Thursday, January 29, 2009

So Not Cute

I hope you're not fooled by this sweet domestic scene. This critter is not sweet but a four-legged, fur-shedding, allergy-inducing, feline Agent of Terror. Because I can't breathe effectively when I'm in the room with her, I've taken to closing the bedroom door at night. Not to be outdone, she puts her Master's Degree in Fine Arts, Drama, to work daily at (and I'm not kidding) 5:59 a.m.

I'll be sleeping peacefully, dreaming of pleasant things (i.e., nothing cat-related), when the show begins. I hear her fling herself at my door, can picture her standing on her hind legs, front paws scratching furiously all the while she's wailing at the top of her lungs. I lie there imagining what she's trying to say: hurry! the house is on fire! Or perhaps: help, help, get up now, help me, there's a mouse in my food.

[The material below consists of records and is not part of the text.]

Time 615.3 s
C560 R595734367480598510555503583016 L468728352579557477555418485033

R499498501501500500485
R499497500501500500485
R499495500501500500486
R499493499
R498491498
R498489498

Not to be out-foxed by a cat, I continue to lie there and wait for the show to end so she doesn't think that she CAN control my life. When the show is over, and only then, do I venture out - immediately in to the washroom. Then I follow her down the hall to see what Ms. Drama Queen wants to show me. What follows is this: she goes to her bowl and starts to eat, purring all the while. I say, good cat, and go back to bed but not back to sleep.